编码参考(Encoding)
2011-02-16 14:37 Clingingboy 阅读(723) 评论(0) 编辑 收藏 举报
一.ASCII
参照标准ASCII表,其只支持128个字符
http://baike.baidu.com/view/15482.htm
MSDN示例代码
public static void Main()
{
// The encoding.
ASCIIEncoding ascii = new ASCIIEncoding();
// A Unicode string with two characters outside the ASCII code range.
String unicodeString =
"This Unicode string contains two characters " +
"with codes outside the ASCII code range, " +
"Pi (\u03a0) and Sigma (\u03a3).";
Console.WriteLine("Original string:");
Console.WriteLine(unicodeString);
// Save positions of the special characters for later reference.

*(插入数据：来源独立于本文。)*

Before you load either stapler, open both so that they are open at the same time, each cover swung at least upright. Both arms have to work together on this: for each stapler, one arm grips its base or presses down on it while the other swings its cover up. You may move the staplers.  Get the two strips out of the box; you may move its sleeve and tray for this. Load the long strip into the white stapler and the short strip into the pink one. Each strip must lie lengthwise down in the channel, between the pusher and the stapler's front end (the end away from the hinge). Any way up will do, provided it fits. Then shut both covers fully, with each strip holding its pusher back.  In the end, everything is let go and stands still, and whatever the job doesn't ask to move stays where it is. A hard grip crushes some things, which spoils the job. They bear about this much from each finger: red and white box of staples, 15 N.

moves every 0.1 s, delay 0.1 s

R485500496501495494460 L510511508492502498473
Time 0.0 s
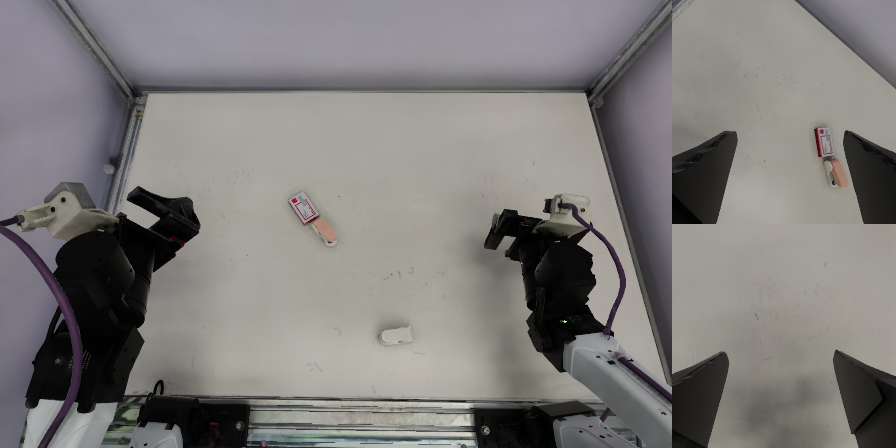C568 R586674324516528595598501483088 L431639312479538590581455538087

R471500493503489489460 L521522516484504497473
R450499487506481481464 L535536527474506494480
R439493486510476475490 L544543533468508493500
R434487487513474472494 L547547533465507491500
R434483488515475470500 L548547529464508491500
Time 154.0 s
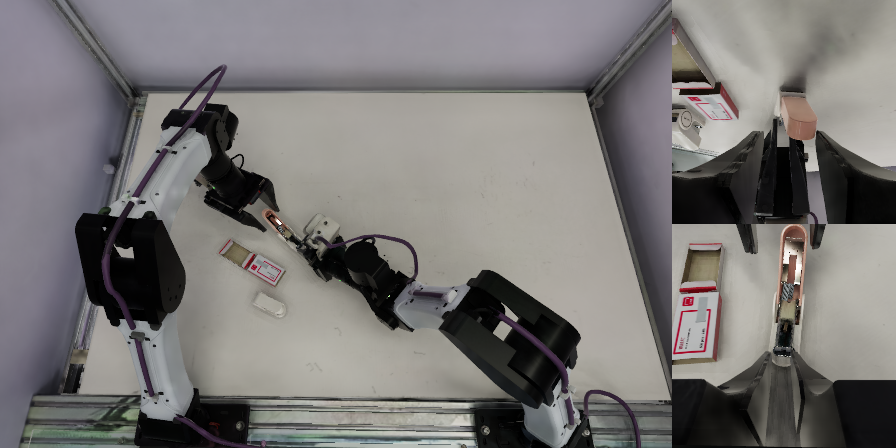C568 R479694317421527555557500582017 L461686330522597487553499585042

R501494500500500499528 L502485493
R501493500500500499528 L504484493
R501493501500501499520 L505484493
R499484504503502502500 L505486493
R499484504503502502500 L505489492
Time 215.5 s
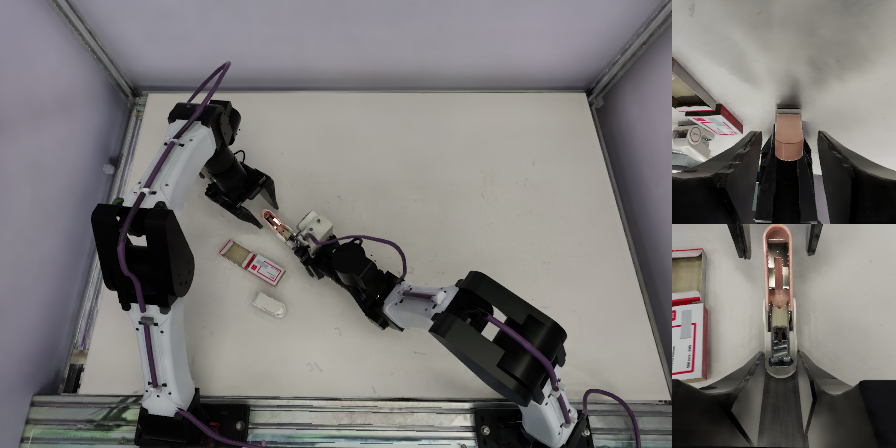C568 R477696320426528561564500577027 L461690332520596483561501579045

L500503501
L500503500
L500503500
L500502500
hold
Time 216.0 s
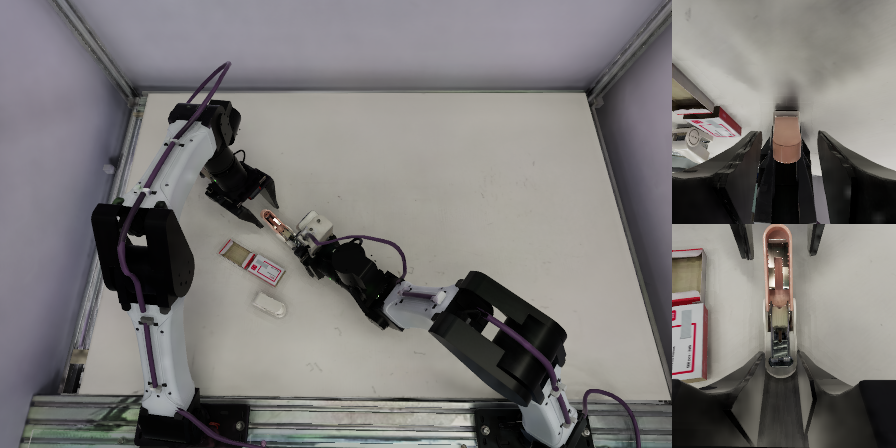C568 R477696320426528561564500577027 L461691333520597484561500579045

int indexOfPi = unicodeString.IndexOf('\u03a0');
int indexOfSigma = unicodeString.IndexOf('\u03a3');
// Encode string.
Byte[] encodedBytes = ascii.GetBytes(unicodeString);
Console.WriteLine();
Console.WriteLine("Encoded bytes:");
foreach (Byte b in encodedBytes)
{
Console.Write("[{0}]", b);
}
Console.WriteLine();
// Notice that the special characters have been replaced with
// the value 63, which is the ASCII character code for '?'.
Console.WriteLine();
Console.WriteLine(
"Value at position of Pi character: {0}",
encodedBytes[indexOfPi]
);
Console.WriteLine(
"Value at position of Sigma character: {0}",
encodedBytes[indexOfSigma]
);
// Decode bytes back to string.
// Notice missing Pi and Sigma characters.
String decodedString = ascii.GetString(encodedBytes);
Console.WriteLine();
Console.WriteLine("Decoded bytes:");
Console.WriteLine(decodedString);
}
输出:
二.Unicode
UTF-8 编码将每个码位表示为一个由 1 至 4 个字节组成的序列
应尽量使用该编码,其经过.net优化
参考:http://baike.baidu.com/view/40801.htm
示例:
public static void Main()
{
// Create a UTF-8 encoding.
UTF8Encoding utf8 = new UTF8Encoding();
// A Unicode string with two characters outside an 8-bit code range.
String unicodeString =
"This unicode string contains two characters " +
"with codes outside an 8-bit code range, " +
"Pi (\u03a0) and Sigma (\u03a3).";
Console.WriteLine("Original string:");
Console.WriteLine(unicodeString);
// Encode the string.
Byte[] encodedBytes = utf8.GetBytes(unicodeString);
Console.WriteLine();
Console.WriteLine("Encoded bytes:");
foreach (Byte b in encodedBytes)
{
Console.Write("[{0}]", b);
}
Console.WriteLine();
// Decode bytes back to string.
// Notice Pi and Sigma characters are still present.
String decodedString = utf8.GetString(encodedBytes);
Console.WriteLine();
Console.WriteLine("Decoded bytes:");
Console.WriteLine(decodedString);
}
输出:
其他:
- UTF-7 编码将 Unicode 字符表示为 7 位 ASCII 字符的序列
- UTF-16,它将每个码位表示为一个由 1 至 2 个 16 位整数组成的序列
- UTF-32 编码将每个码位表示为一个 32 位整数